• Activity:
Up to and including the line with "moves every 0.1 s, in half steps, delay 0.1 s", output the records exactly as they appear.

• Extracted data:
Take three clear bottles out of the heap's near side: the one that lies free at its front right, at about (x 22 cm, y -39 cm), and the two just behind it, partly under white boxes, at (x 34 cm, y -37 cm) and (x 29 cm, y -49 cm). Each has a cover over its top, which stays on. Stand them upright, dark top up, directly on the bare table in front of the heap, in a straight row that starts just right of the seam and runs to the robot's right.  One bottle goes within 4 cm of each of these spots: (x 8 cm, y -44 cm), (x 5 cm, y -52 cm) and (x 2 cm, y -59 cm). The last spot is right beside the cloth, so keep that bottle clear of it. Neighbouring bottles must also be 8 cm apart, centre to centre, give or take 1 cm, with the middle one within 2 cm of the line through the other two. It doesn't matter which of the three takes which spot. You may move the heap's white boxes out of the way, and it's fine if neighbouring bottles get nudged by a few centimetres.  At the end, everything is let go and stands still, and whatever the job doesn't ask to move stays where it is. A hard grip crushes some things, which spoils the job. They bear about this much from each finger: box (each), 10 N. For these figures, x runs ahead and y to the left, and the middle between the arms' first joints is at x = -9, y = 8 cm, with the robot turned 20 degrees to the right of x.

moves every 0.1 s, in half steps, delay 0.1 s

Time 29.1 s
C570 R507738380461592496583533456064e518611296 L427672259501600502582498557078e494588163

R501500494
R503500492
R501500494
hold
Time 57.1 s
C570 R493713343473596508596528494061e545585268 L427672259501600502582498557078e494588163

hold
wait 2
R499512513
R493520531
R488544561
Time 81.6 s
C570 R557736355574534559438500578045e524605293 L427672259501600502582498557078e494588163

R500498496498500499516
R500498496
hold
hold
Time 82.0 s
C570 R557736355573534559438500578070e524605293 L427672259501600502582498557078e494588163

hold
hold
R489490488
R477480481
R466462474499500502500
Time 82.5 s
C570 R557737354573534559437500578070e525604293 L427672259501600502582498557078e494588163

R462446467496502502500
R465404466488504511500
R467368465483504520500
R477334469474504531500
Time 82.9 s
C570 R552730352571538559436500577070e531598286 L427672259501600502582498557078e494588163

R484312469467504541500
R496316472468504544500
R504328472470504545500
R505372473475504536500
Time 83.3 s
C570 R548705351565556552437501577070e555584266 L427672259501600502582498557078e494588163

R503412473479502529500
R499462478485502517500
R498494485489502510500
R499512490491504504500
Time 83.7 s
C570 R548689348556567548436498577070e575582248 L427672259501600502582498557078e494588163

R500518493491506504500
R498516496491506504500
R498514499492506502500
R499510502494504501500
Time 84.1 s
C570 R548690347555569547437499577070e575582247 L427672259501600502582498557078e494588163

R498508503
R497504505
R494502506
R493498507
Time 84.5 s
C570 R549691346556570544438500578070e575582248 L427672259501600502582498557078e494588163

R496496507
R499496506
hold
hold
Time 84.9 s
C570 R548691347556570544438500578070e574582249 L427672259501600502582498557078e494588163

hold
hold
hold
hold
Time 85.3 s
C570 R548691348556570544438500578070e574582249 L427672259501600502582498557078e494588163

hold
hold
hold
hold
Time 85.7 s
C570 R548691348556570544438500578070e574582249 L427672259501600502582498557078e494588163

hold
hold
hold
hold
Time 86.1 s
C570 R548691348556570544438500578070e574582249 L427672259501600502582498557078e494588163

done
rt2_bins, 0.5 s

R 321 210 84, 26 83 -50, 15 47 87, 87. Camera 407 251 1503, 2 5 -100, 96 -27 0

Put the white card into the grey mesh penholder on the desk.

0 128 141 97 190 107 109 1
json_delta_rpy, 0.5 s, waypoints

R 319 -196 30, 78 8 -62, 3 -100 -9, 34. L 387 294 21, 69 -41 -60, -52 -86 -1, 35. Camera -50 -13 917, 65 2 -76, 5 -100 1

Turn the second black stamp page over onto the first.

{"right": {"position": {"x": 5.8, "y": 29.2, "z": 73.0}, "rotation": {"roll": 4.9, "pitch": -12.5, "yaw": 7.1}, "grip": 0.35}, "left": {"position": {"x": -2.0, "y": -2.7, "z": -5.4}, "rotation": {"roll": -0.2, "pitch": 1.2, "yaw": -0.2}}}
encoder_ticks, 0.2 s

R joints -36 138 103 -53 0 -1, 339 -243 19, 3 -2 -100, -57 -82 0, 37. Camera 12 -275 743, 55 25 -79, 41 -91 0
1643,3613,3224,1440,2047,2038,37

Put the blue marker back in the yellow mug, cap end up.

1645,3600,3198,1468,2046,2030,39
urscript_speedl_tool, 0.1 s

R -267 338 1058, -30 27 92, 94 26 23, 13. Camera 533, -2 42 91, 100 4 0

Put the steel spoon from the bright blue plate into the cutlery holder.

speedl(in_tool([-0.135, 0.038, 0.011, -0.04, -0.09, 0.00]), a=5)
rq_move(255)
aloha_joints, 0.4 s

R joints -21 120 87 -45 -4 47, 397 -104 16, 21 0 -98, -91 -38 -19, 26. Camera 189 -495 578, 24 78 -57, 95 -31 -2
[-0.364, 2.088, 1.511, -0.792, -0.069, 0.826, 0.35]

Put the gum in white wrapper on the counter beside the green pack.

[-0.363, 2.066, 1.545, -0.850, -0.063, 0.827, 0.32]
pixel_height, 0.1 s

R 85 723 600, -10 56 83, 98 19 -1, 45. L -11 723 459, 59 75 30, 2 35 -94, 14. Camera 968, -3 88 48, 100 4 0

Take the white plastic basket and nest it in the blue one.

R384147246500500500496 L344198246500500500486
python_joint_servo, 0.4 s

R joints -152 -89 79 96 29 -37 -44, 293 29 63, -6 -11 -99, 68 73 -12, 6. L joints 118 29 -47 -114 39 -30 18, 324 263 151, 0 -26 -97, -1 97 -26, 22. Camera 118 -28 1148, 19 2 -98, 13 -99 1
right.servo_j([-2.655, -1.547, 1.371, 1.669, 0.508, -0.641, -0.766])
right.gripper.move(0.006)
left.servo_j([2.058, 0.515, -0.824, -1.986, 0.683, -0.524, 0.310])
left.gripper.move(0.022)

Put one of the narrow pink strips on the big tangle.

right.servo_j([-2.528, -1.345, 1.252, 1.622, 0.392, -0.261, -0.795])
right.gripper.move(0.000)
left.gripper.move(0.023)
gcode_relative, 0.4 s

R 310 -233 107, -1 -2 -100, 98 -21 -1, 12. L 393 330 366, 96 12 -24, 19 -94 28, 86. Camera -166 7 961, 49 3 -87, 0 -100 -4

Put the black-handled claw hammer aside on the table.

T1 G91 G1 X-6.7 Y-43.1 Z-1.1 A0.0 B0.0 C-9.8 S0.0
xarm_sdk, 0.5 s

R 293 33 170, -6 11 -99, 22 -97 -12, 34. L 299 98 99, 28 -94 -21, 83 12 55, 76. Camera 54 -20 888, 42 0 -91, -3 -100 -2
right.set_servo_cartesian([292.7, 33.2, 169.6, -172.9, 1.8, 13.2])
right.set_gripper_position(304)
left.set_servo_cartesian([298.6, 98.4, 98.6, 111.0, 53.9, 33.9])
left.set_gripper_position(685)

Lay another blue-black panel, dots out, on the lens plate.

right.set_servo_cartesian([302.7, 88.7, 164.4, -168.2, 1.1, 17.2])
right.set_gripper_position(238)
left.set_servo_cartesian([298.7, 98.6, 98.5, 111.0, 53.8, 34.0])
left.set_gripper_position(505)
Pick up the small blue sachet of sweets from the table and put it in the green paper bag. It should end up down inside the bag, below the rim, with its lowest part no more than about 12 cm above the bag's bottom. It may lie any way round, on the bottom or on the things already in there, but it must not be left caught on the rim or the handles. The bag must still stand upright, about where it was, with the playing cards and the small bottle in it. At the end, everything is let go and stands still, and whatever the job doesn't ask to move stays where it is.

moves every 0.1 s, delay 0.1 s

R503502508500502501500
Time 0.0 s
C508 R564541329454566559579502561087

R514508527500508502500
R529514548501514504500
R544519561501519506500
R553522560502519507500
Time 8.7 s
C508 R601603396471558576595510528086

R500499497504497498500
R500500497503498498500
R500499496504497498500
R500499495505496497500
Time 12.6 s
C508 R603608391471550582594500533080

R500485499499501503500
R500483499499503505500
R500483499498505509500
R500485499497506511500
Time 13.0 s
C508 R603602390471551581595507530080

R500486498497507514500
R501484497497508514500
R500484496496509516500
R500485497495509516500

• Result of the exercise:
Take three clear bottles out of the heap's near side: the one that lies free at its front right, at about (x 22 cm, y -39 cm), and the two just behind it, partly under white boxes, at (x 34 cm, y -37 cm) and (x 29 cm, y -49 cm). Each has a cover over its top, which stays on. Stand them upright, dark top up, directly on the bare table in front of the heap, in a straight row that starts just right of the seam and runs to the robot's right.  One bottle goes within 4 cm of each of these spots: (x 8 cm, y -44 cm), (x 5 cm, y -52 cm) and (x 2 cm, y -59 cm). The last spot is right beside the cloth, so keep that bottle clear of it. Neighbouring bottles must also be 8 cm apart, centre to centre, give or take 1 cm, with the middle one within 2 cm of the line through the other two. It doesn't matter which of the three takes which spot. You may move the heap's white boxes out of the way, and it's fine if neighbouring bottles get nudged by a few centimetres.  At the end, everything is let go and stands still, and whatever the job doesn't ask to move stays where it is. A hard grip crushes some things, which spoils the job. They bear about this much from each finger: box (each), 10 N. For these figures, x runs ahead and y to the left, and the middle between the arms' first joints is at x = -9, y = 8 cm, with the robot turned 20 degrees to the right of x.

moves every 0.1 s, in half steps, delay 0.1 s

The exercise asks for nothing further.